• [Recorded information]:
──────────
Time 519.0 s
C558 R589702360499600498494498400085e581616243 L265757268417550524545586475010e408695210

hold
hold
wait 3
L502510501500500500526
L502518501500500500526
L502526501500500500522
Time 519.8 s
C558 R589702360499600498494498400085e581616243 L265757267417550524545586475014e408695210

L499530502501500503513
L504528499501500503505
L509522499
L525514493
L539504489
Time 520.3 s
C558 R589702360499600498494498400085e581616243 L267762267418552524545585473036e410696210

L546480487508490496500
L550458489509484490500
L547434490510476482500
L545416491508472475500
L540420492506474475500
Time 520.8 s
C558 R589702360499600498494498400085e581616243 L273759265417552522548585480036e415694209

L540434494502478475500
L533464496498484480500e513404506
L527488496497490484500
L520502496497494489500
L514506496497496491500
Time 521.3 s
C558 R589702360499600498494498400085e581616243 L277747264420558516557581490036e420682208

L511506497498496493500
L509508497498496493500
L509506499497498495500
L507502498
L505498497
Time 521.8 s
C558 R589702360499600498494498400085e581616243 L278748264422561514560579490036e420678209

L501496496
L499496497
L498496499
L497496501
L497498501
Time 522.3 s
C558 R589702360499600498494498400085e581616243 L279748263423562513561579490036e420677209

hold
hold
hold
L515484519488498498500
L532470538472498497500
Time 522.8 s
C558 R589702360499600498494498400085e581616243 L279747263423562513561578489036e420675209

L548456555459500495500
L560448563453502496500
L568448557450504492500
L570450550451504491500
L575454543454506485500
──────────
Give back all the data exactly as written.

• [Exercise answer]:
Time 519.0 s
C558 R589702360499600498494498400085e581616243 L265757268417550524545586475010e408695210

hold
hold
wait 3
L502510501500500500526
L502518501500500500526
L502526501500500500522
Time 519.8 s
C558 R589702360499600498494498400085e581616243 L265757267417550524545586475014e408695210

L499530502501500503513
L504528499501500503505
L509522499
L525514493
L539504489
Time 520.3 s
C558 R589702360499600498494498400085e581616243 L267762267418552524545585473036e410696210

L546480487508490496500
L550458489509484490500
L547434490510476482500
L545416491508472475500
L540420492506474475500
Time 520.8 s
C558 R589702360499600498494498400085e581616243 L273759265417552522548585480036e415694209

L540434494502478475500
L533464496498484480500e513404506
L527488496497490484500
L520502496497494489500
L514506496497496491500
Time 521.3 s
C558 R589702360499600498494498400085e581616243 L277747264420558516557581490036e420682208

L511506497498496493500
L509508497498496493500
L509506499497498495500
L507502498
L505498497
Time 521.8 s
C558 R589702360499600498494498400085e581616243 L278748264422561514560579490036e420678209

L501496496
L499496497
L498496499
L497496501
L497498501
Time 522.3 s
C558 R589702360499600498494498400085e581616243 L279748263423562513561579490036e420677209

hold
hold
hold
L515484519488498498500
L532470538472498497500
Time 522.8 s
C558 R589702360499600498494498400085e581616243 L279747263423562513561578489036e420675209

L548456555459500495500
L560448563453502496500
L568448557450504492500
L570450550451504491500
L575454543454506485500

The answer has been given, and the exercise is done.